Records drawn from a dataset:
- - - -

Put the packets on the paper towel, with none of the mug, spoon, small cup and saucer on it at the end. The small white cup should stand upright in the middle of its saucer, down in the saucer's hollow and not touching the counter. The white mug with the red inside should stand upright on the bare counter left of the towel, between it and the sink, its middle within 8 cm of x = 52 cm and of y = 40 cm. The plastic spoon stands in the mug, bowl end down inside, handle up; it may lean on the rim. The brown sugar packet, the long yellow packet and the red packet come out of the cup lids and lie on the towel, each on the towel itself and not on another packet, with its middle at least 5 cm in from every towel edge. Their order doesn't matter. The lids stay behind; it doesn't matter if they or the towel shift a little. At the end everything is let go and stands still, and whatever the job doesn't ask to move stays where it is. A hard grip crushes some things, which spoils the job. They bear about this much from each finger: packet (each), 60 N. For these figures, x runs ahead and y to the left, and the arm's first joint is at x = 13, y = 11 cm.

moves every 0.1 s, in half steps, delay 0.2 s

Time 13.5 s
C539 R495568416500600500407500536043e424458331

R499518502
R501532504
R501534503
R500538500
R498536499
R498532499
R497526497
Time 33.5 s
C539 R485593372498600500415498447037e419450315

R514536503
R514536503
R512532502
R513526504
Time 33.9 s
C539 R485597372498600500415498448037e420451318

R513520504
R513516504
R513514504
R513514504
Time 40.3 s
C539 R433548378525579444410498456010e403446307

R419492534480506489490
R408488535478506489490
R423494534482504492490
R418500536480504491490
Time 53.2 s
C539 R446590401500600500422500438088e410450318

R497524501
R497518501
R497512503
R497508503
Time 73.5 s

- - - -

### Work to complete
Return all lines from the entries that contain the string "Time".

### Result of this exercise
Time 13.5 s
Time 33.5 s
Time 33.9 s
Time 40.3 s
Time 53.2 s
Time 73.5 s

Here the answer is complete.